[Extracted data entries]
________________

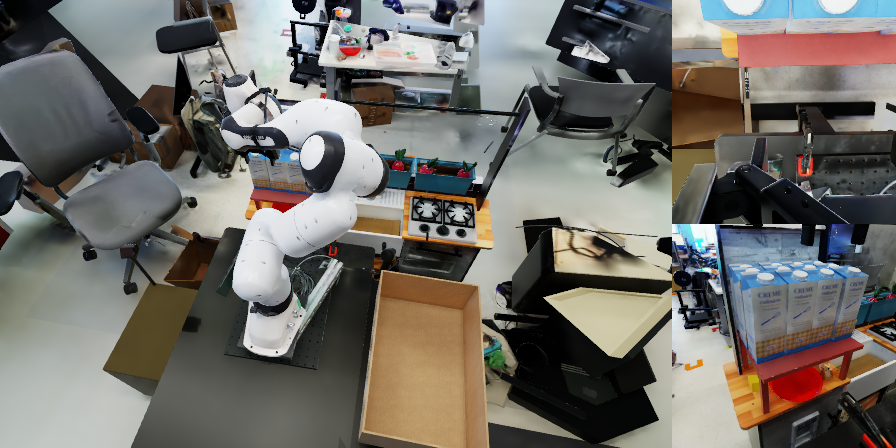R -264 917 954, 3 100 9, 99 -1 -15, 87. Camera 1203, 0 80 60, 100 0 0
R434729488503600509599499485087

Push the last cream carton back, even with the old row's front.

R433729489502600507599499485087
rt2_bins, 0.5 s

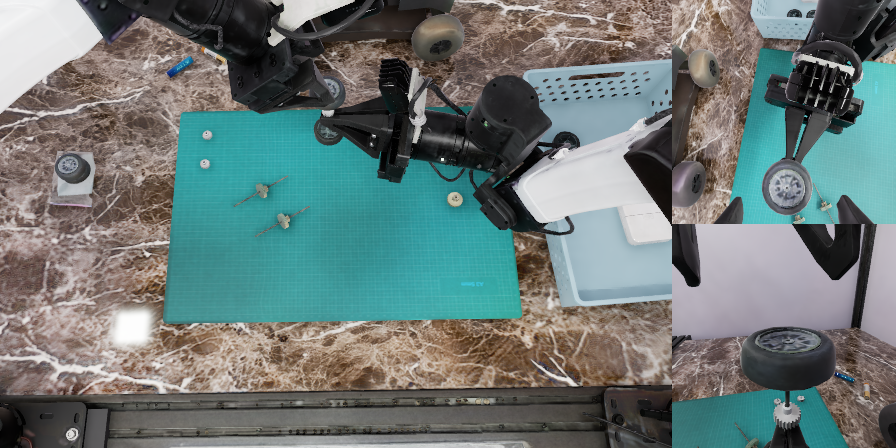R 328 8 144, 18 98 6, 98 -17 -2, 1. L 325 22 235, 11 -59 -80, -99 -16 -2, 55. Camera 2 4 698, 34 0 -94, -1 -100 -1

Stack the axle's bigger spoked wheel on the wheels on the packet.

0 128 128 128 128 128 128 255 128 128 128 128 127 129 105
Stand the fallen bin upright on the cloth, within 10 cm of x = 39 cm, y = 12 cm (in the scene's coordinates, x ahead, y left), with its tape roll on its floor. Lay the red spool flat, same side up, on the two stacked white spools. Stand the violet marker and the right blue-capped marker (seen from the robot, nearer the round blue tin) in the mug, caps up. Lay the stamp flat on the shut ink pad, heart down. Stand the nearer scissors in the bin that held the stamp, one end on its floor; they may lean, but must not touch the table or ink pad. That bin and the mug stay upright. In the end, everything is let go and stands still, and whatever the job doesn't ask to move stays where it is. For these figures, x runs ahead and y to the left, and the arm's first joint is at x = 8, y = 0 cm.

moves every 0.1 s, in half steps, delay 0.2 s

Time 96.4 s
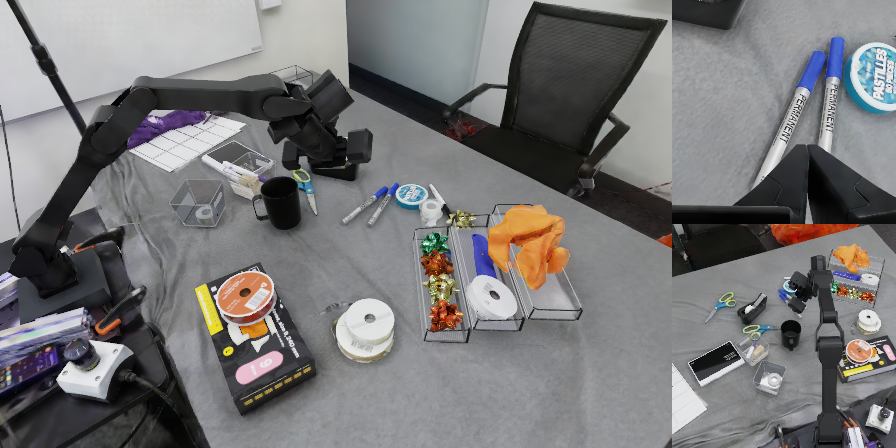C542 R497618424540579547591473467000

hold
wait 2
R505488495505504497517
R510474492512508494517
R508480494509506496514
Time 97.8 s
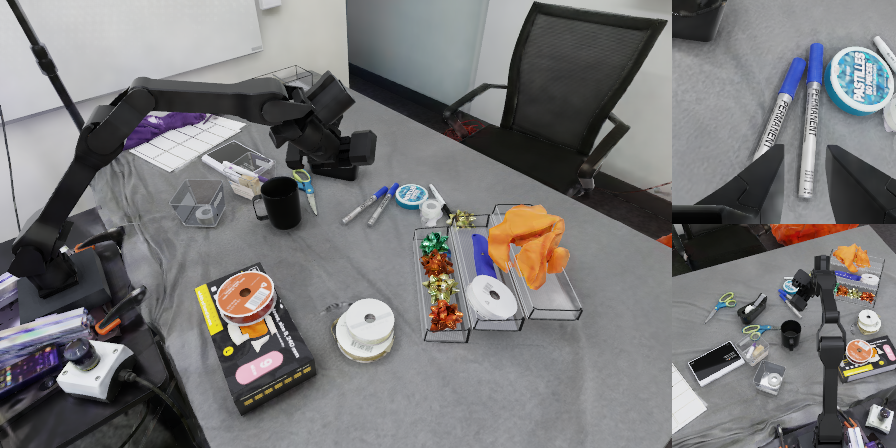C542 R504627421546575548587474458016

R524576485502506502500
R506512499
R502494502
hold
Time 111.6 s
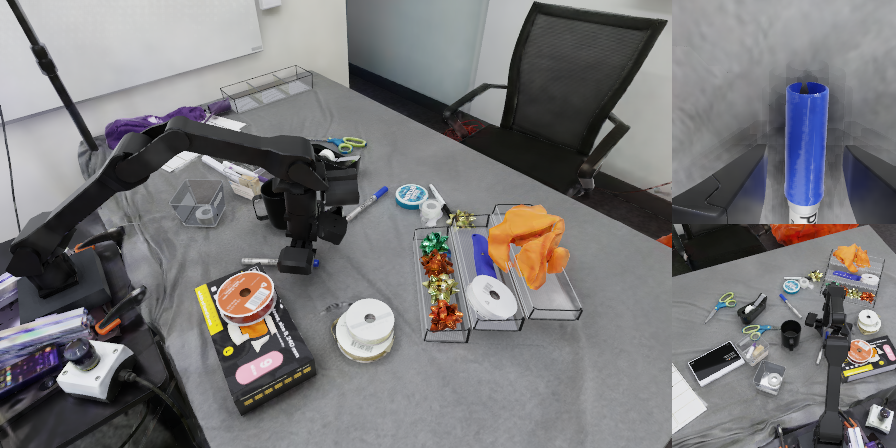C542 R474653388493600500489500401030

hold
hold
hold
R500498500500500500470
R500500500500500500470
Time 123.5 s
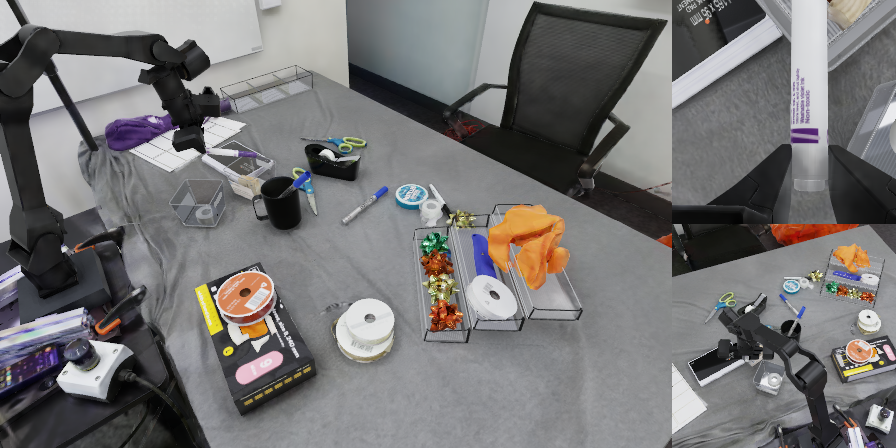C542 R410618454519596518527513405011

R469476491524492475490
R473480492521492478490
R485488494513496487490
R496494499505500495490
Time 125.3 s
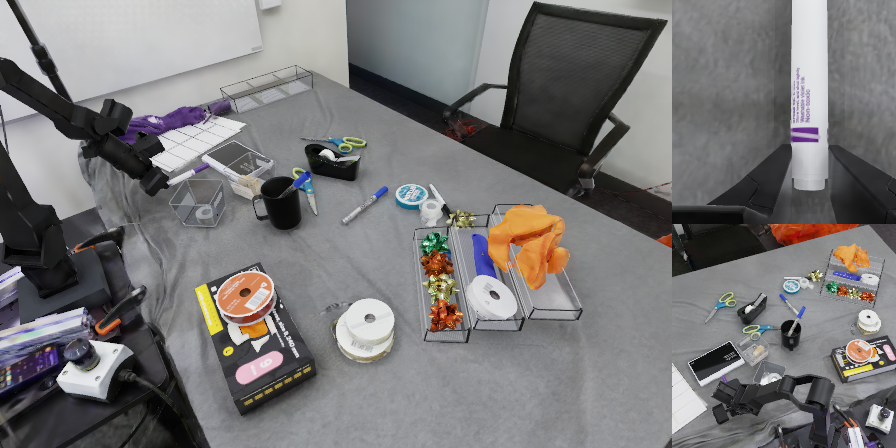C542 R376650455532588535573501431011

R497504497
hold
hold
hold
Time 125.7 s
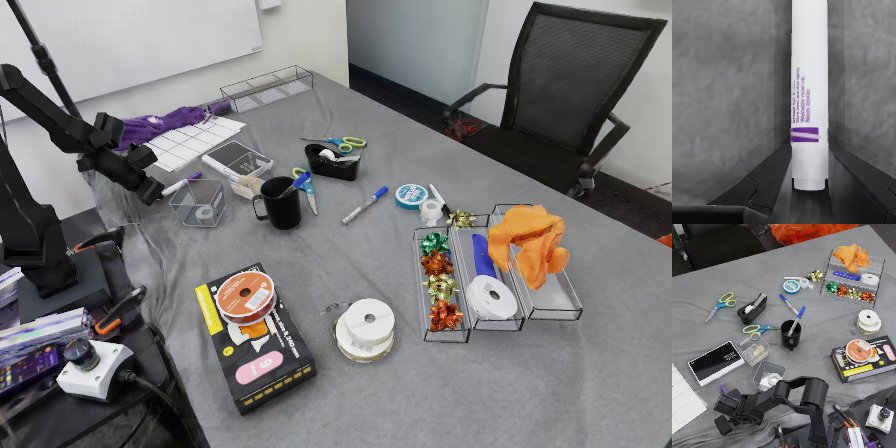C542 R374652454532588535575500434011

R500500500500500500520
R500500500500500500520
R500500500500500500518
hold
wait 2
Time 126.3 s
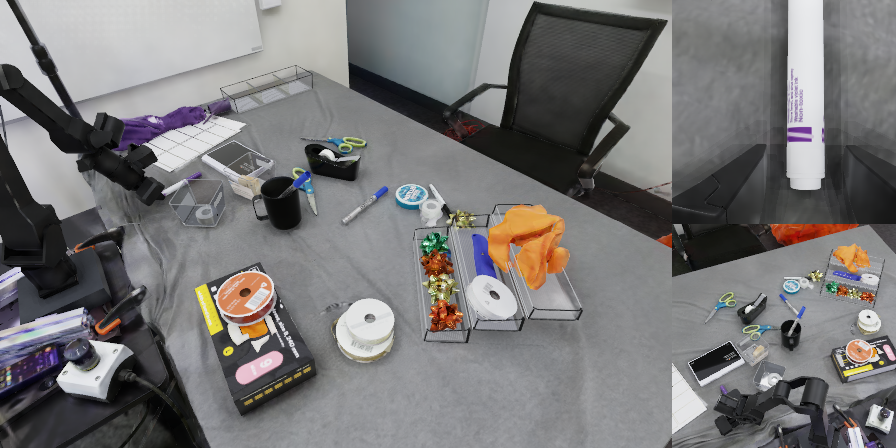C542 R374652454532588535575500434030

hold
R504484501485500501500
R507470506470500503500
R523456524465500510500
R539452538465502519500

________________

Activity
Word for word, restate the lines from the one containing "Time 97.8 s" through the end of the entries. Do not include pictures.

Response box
Time 97.8 s
C542 R504627421546575548587474458016

R524576485502506502500
R506512499
R502494502
hold
Time 111.6 s
C542 R474653388493600500489500401030

hold
hold
hold
R500498500500500500470
R500500500500500500470
Time 123.5 s
C542 R410618454519596518527513405011

R469476491524492475490
R473480492521492478490
R485488494513496487490
R496494499505500495490
Time 125.3 s
C542 R376650455532588535573501431011

R497504497
hold
hold
hold
Time 125.7 s
C542 R374652454532588535575500434011

R500500500500500500520
R500500500500500500520
R500500500500500500518
hold
wait 2
Time 126.3 s
C542 R374652454532588535575500434030

hold
R504484501485500501500
R507470506470500503500
R523456524465500510500
R539452538465502519500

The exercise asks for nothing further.